If you can drive a conventional car, you can drive an electric vehicle. It’s as simple as that. Sure, there are a few notable differences, but you needn’t fear getting behind the wheel of an electric car for the first time.

Most electric vehicles look like standard cars. They have four wheels, a steering wheel, seats for the driver and a few passengers, space for your luggage and the same tech you’d find in a petrol or diesel car.

You may have to adjust your driving style a little – and recharging will become part of your daily or weekly routine – but you could discover you enjoy driving an electric car more than a conventional one.

Here are some things to consider.

Silence is golden

You know when a petrol or diesel car is ready to go, because you have turned a key or pressed a start button. There’s also the familiar sound of the engine to let you know the car is running.

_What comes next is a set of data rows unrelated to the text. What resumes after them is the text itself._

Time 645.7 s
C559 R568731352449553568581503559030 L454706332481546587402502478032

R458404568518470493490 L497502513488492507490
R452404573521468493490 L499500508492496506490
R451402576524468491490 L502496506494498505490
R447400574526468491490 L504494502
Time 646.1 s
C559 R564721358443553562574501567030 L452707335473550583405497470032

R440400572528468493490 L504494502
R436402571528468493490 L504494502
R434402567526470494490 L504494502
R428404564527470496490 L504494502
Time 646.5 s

In an electric car, you engage drive mode, but the only real sense that the car is ready comes from the dashboard display. At first, this can seem a little disconcerting, but it soon becomes a familiar – and welcome – part of driving an electric car.

Instant torque

Volkswagen e-Golf

In an electric car, 100 percent of the torque (pulling power) is available from the moment you touch the accelerator. This means that an electric car may race to 30mph quicker than some supercars, although most will lose this advantage beyond 40mph.

The instant torque means that electric cars are great fun to drive in the city, but you might need a little time to get used to the sharper throttle response. It’s also worth bearing in mind that too many Grand Prix starts will leave a dent in your projected driving range.

Brake feel

In a separate article, we explored the pros and cons of regenerative braking. For the benefit of this piece, it’s worth remembering that the brakes will feel different to a standard car.

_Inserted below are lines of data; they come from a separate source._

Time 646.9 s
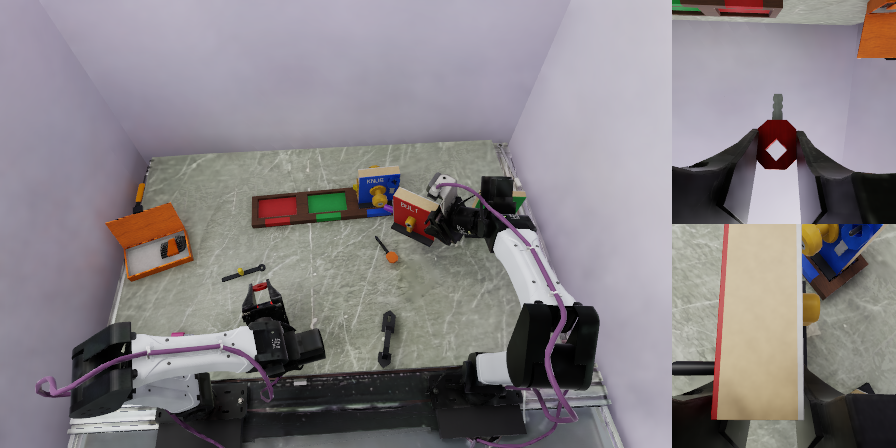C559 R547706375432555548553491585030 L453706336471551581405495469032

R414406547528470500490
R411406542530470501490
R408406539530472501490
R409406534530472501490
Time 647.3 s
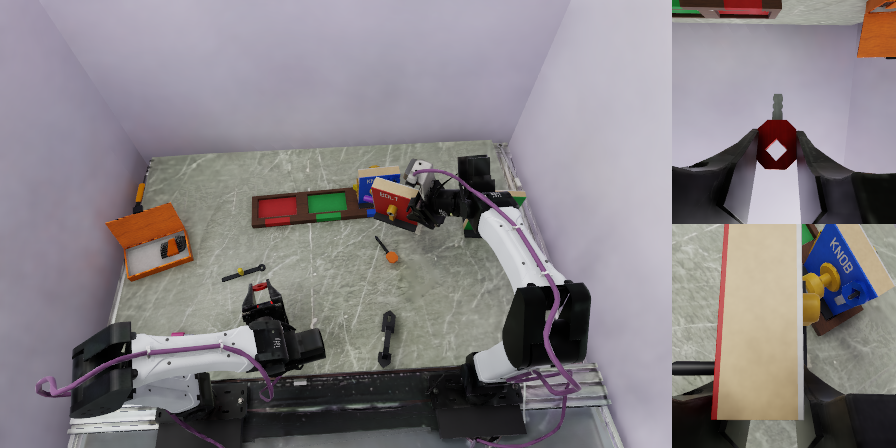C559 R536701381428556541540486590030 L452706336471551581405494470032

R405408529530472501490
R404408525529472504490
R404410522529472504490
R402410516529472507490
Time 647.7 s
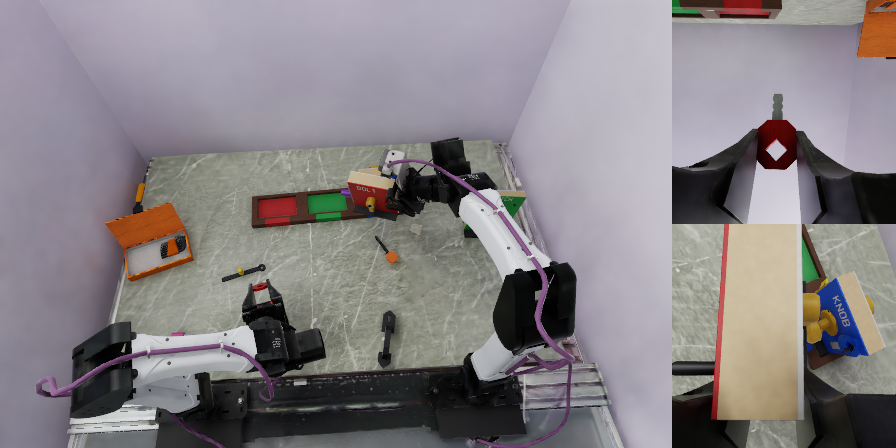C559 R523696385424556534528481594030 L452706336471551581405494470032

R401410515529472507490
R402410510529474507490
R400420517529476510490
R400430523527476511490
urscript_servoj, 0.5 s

The degree of difference will depend on the car’s regenerative braking system – or your preferred settings – but the brakes are one of the key differences between an electric car and a conventional vehicle.

Remember, regenerative braking can preserve and increase your electric range. Use it wisely.

One-speed transmission

Hyundai Kona Electric centre console

The majority of electric cars have a single-speed transmission. From a technical perspective, this means there are fewer moving parts and potentially lower servicing costs. From a driving perspective, you’ll experience smooth and linear acceleration.

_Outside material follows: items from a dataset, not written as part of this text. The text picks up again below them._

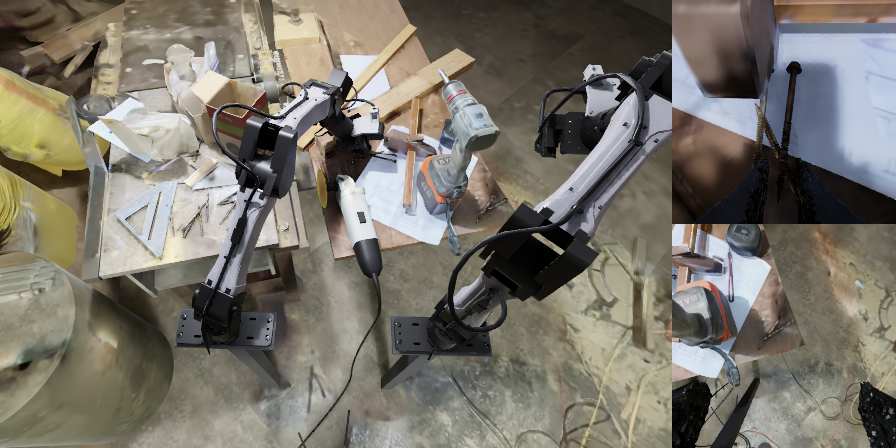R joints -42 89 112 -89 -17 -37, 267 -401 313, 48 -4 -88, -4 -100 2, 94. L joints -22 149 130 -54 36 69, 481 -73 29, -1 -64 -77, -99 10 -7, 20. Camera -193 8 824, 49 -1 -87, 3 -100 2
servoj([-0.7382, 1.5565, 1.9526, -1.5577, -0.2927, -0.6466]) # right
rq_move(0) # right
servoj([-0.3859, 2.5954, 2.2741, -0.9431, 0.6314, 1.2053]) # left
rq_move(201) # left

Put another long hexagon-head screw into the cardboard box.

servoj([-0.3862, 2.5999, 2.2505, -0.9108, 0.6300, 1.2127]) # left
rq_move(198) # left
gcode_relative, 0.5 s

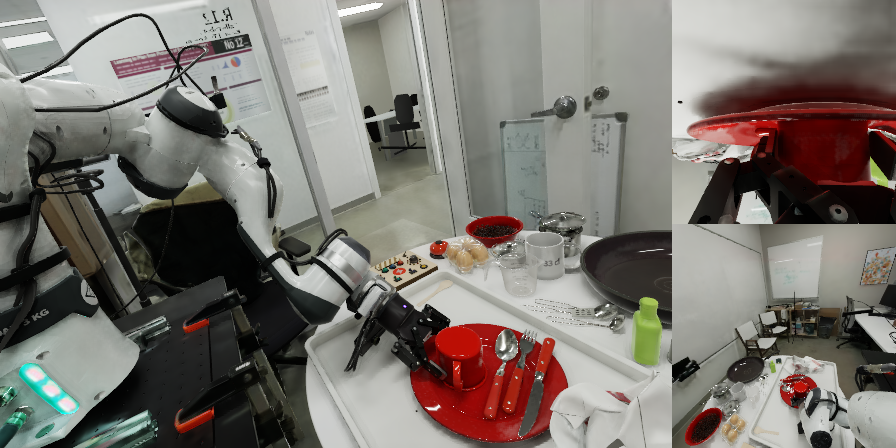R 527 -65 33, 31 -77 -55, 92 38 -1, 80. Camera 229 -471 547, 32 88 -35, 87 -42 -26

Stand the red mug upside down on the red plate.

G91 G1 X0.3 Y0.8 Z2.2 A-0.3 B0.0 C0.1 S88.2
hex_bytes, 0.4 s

As a result, an electric car feels more refined and easier to drive.

Drive sensibly

You know that driving fast, being hard on the brakes and flooring the throttle can negatively impact the fuel economy of a petrol or diesel car. The same is true of an electric vehicle.

You’ll need to adopt a steady approach, reading the road ahead and taking it easy on the accelerator pedal. You don’t need to drive slowly, but careful and considered progress will be rewarded with a longer range.

Preconditioning

Honda e charging at home

Preconditioning allows you to pre-heat or pre-cool the electric car’s cabin before you start your journey. Not only will you feel more comfortable, you’ll be maximising the electric range and preserving the life of the battery.

It works by heating or cooling the cabin and battery to optimum temperature before you go. Because energy is drawn from the mains, there’s no impact on the driving range. You can read more about preconditioning here.

Summary

Aside from the above – and some subtle differences between certain makes and models – driving an electric car is no more challenging than getting behind the wheel of a conventional car.

You’ll enjoy the near-silent driving experience, the smooth and refined electric motor and the lower running costs. Just don’t forget to charge the batteries.